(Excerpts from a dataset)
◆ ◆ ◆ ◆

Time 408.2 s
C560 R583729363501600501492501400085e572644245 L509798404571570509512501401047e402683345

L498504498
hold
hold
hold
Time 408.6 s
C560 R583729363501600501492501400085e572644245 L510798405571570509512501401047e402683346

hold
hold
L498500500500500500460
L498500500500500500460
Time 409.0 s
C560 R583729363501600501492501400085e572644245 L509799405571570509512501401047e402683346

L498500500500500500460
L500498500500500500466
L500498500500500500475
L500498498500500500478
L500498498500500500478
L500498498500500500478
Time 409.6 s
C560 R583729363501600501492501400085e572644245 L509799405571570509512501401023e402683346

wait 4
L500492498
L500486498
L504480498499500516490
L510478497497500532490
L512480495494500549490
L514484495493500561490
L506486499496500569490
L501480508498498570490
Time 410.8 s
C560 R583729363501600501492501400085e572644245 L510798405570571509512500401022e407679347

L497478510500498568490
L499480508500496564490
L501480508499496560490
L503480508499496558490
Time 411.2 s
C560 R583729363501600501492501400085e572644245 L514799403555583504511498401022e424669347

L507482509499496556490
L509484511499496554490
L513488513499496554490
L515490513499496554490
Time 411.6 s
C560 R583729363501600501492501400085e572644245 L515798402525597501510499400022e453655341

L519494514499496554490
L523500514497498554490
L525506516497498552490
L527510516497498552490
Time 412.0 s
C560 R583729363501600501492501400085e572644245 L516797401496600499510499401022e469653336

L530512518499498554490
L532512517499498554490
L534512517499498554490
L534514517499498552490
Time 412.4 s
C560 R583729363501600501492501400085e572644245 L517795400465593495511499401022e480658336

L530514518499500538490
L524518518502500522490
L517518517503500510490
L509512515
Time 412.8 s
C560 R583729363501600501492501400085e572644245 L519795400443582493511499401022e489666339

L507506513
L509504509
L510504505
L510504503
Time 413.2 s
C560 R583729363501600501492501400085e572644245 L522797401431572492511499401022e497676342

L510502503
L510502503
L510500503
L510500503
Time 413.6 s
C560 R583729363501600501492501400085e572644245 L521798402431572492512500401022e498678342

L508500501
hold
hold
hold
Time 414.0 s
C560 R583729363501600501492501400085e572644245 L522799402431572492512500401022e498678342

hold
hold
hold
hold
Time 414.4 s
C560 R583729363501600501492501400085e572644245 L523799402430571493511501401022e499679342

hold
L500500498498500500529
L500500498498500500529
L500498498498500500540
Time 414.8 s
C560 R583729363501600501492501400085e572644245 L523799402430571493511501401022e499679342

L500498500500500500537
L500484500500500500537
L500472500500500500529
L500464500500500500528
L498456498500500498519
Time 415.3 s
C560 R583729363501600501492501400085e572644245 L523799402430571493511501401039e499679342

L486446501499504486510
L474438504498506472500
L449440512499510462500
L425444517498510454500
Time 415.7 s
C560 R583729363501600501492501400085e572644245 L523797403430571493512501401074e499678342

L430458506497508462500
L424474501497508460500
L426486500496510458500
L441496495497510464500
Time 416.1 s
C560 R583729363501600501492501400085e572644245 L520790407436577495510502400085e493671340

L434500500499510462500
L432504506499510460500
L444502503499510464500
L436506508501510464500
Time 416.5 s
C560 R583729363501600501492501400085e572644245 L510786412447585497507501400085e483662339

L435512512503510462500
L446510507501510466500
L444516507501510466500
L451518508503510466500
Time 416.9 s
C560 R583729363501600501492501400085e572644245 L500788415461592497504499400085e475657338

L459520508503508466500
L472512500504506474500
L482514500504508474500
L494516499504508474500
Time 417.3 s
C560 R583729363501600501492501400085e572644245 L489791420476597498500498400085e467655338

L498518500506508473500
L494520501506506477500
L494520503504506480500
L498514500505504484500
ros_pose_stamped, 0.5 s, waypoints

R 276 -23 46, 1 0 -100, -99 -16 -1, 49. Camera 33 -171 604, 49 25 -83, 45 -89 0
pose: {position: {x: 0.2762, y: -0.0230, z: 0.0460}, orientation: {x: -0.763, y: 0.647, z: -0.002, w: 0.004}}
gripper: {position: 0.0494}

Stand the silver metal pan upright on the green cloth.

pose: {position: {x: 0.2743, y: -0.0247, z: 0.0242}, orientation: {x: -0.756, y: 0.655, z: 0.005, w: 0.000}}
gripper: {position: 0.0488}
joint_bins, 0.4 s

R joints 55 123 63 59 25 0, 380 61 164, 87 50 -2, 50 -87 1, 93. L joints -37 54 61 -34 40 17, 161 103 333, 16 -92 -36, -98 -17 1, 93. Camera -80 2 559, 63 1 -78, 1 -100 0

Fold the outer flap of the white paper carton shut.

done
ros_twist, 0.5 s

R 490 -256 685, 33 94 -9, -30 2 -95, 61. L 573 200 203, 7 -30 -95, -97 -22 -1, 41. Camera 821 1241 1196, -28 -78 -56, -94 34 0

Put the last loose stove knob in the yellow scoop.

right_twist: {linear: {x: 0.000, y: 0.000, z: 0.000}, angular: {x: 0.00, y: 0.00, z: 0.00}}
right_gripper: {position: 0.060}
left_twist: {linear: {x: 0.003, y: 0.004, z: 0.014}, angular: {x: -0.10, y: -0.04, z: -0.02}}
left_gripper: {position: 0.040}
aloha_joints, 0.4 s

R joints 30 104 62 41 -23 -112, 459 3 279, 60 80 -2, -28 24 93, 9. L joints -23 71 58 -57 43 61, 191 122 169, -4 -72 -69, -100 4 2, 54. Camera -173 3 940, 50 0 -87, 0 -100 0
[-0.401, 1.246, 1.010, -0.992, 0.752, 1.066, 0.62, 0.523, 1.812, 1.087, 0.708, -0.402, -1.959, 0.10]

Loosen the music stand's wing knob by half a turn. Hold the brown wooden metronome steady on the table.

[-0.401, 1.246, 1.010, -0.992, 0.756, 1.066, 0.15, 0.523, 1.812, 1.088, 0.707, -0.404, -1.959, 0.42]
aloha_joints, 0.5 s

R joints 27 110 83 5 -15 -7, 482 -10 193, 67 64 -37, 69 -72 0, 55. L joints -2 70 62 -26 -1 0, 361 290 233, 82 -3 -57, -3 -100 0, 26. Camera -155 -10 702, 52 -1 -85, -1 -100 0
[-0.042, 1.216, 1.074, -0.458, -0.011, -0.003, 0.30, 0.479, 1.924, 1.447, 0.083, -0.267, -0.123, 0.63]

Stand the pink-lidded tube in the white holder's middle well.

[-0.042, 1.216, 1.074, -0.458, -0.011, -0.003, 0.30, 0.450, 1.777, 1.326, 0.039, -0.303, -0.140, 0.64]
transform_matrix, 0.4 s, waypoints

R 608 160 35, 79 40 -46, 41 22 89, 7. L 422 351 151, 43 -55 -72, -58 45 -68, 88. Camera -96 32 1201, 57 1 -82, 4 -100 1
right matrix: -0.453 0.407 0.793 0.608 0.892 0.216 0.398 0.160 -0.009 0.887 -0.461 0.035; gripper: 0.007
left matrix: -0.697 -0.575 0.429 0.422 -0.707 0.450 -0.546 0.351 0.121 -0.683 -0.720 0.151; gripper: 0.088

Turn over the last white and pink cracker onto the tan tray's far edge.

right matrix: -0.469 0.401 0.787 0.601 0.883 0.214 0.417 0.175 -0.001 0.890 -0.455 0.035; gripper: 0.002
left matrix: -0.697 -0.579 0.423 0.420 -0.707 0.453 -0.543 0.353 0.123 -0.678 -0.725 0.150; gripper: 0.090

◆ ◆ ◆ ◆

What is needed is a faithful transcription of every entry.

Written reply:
Time 408.2 s
C560 R583729363501600501492501400085e572644245 L509798404571570509512501401047e402683345

L498504498
hold
hold
hold
Time 408.6 s
C560 R583729363501600501492501400085e572644245 L510798405571570509512501401047e402683346

hold
hold
L498500500500500500460
L498500500500500500460
Time 409.0 s
C560 R583729363501600501492501400085e572644245 L509799405571570509512501401047e402683346

L498500500500500500460
L500498500500500500466
L500498500500500500475
L500498498500500500478
L500498498500500500478
L500498498500500500478
Time 409.6 s
C560 R583729363501600501492501400085e572644245 L509799405571570509512501401023e402683346

wait 4
L500492498
L500486498
L504480498499500516490
L510478497497500532490
L512480495494500549490
L514484495493500561490
L506486499496500569490
L501480508498498570490
Time 410.8 s
C560 R583729363501600501492501400085e572644245 L510798405570571509512500401022e407679347

L497478510500498568490
L499480508500496564490
L501480508499496560490
L503480508499496558490
Time 411.2 s
C560 R583729363501600501492501400085e572644245 L514799403555583504511498401022e424669347

L507482509499496556490
L509484511499496554490
L513488513499496554490
L515490513499496554490
Time 411.6 s
C560 R583729363501600501492501400085e572644245 L515798402525597501510499400022e453655341

L519494514499496554490
L523500514497498554490
L525506516497498552490
L527510516497498552490
Time 412.0 s
C560 R583729363501600501492501400085e572644245 L516797401496600499510499401022e469653336

L530512518499498554490
L532512517499498554490
L534512517499498554490
L534514517499498552490
Time 412.4 s
C560 R583729363501600501492501400085e572644245 L517795400465593495511499401022e480658336

L530514518499500538490
L524518518502500522490
L517518517503500510490
L509512515
Time 412.8 s
C560 R583729363501600501492501400085e572644245 L519795400443582493511499401022e489666339

L507506513
L509504509
L510504505
L510504503
Time 413.2 s
C560 R583729363501600501492501400085e572644245 L522797401431572492511499401022e497676342

L510502503
L510502503
L510500503
L510500503
Time 413.6 s
C560 R583729363501600501492501400085e572644245 L521798402431572492512500401022e498678342

L508500501
hold
hold
hold
Time 414.0 s
C560 R583729363501600501492501400085e572644245 L522799402431572492512500401022e498678342

hold
hold
hold
hold
Time 414.4 s
C560 R583729363501600501492501400085e572644245 L523799402430571493511501401022e499679342

hold
L500500498498500500529
L500500498498500500529
L500498498498500500540
Time 414.8 s
C560 R583729363501600501492501400085e572644245 L523799402430571493511501401022e499679342

L500498500500500500537
L500484500500500500537
L500472500500500500529
L500464500500500500528
L498456498500500498519
Time 415.3 s
C560 R583729363501600501492501400085e572644245 L523799402430571493511501401039e499679342

L486446501499504486510
L474438504498506472500
L449440512499510462500
L425444517498510454500
Time 415.7 s
C560 R583729363501600501492501400085e572644245 L523797403430571493512501401074e499678342

L430458506497508462500
L424474501497508460500
L426486500496510458500
L441496495497510464500
Time 416.1 s
C560 R583729363501600501492501400085e572644245 L520790407436577495510502400085e493671340

L434500500499510462500
L432504506499510460500
L444502503499510464500
L436506508501510464500
Time 416.5 s
C560 R583729363501600501492501400085e572644245 L510786412447585497507501400085e483662339

L435512512503510462500
L446510507501510466500
L444516507501510466500
L451518508503510466500
Time 416.9 s
C560 R583729363501600501492501400085e572644245 L500788415461592497504499400085e475657338

L459520508503508466500
L472512500504506474500
L482514500504508474500
L494516499504508474500
Time 417.3 s
C560 R583729363501600501492501400085e572644245 L489791420476597498500498400085e467655338

L498518500506508473500
L494520501506506477500
L494520503504506480500
L498514500505504484500
ros_pose_stamped, 0.5 s, waypoints

R 276 -23 46, 1 0 -100, -99 -16 -1, 49. Camera 33 -171 604, 49 25 -83, 45 -89 0
pose: {position: {x: 0.2762, y: -0.0230, z: 0.0460}, orientation: {x: -0.763, y: 0.647, z: -0.002, w: 0.004}}
gripper: {position: 0.0494}

Stand the silver metal pan upright on the green cloth.

pose: {position: {x: 0.2743, y: -0.0247, z: 0.0242}, orientation: {x: -0.756, y: 0.655, z: 0.005, w: 0.000}}
gripper: {position: 0.0488}
joint_bins, 0.4 s

R joints 55 123 63 59 25 0, 380 61 164, 87 50 -2, 50 -87 1, 93. L joints -37 54 61 -34 40 17, 161 103 333, 16 -92 -36, -98 -17 1, 93. Camera -80 2 559, 63 1 -78, 1 -100 0

Fold the outer flap of the white paper carton shut.

done
ros_twist, 0.5 s

R 490 -256 685, 33 94 -9, -30 2 -95, 61. L 573 200 203, 7 -30 -95, -97 -22 -1, 41. Camera 821 1241 1196, -28 -78 -56, -94 34 0

Put the last loose stove knob in the yellow scoop.

right_twist: {linear: {x: 0.000, y: 0.000, z: 0.000}, angular: {x: 0.00, y: 0.00, z: 0.00}}
right_gripper: {position: 0.060}
left_twist: {linear: {x: 0.003, y: 0.004, z: 0.014}, angular: {x: -0.10, y: -0.04, z: -0.02}}
left_gripper: {position: 0.040}
aloha_joints, 0.4 s

R joints 30 104 62 41 -23 -112, 459 3 279, 60 80 -2, -28 24 93, 9. L joints -23 71 58 -57 43 61, 191 122 169, -4 -72 -69, -100 4 2, 54. Camera -173 3 940, 50 0 -87, 0 -100 0
[-0.401, 1.246, 1.010, -0.992, 0.752, 1.066, 0.62, 0.523, 1.812, 1.087, 0.708, -0.402, -1.959, 0.10]

Loosen the music stand's wing knob by half a turn. Hold the brown wooden metronome steady on the table.

[-0.401, 1.246, 1.010, -0.992, 0.756, 1.066, 0.15, 0.523, 1.812, 1.088, 0.707, -0.404, -1.959, 0.42]
aloha_joints, 0.5 s

R joints 27 110 83 5 -15 -7, 482 -10 193, 67 64 -37, 69 -72 0, 55. L joints -2 70 62 -26 -1 0, 361 290 233, 82 -3 -57, -3 -100 0, 26. Camera -155 -10 702, 52 -1 -85, -1 -100 0
[-0.042, 1.216, 1.074, -0.458, -0.011, -0.003, 0.30, 0.479, 1.924, 1.447, 0.083, -0.267, -0.123, 0.63]

Stand the pink-lidded tube in the white holder's middle well.

[-0.042, 1.216, 1.074, -0.458, -0.011, -0.003, 0.30, 0.450, 1.777, 1.326, 0.039, -0.303, -0.140, 0.64]
transform_matrix, 0.4 s, waypoints

R 608 160 35, 79 40 -46, 41 22 89, 7. L 422 351 151, 43 -55 -72, -58 45 -68, 88. Camera -96 32 1201, 57 1 -82, 4 -100 1
right matrix: -0.453 0.407 0.793 0.608 0.892 0.216 0.398 0.160 -0.009 0.887 -0.461 0.035; gripper: 0.007
left matrix: -0.697 -0.575 0.429 0.422 -0.707 0.450 -0.546 0.351 0.121 -0.683 -0.720 0.151; gripper: 0.088

Turn over the last white and pink cracker onto the tan tray's far edge.

right matrix: -0.469 0.401 0.787 0.601 0.883 0.214 0.417 0.175 -0.001 0.890 -0.455 0.035; gripper: 0.002
left matrix: -0.697 -0.579 0.423 0.420 -0.707 0.453 -0.543 0.353 0.123 -0.678 -0.725 0.150; gripper: 0.090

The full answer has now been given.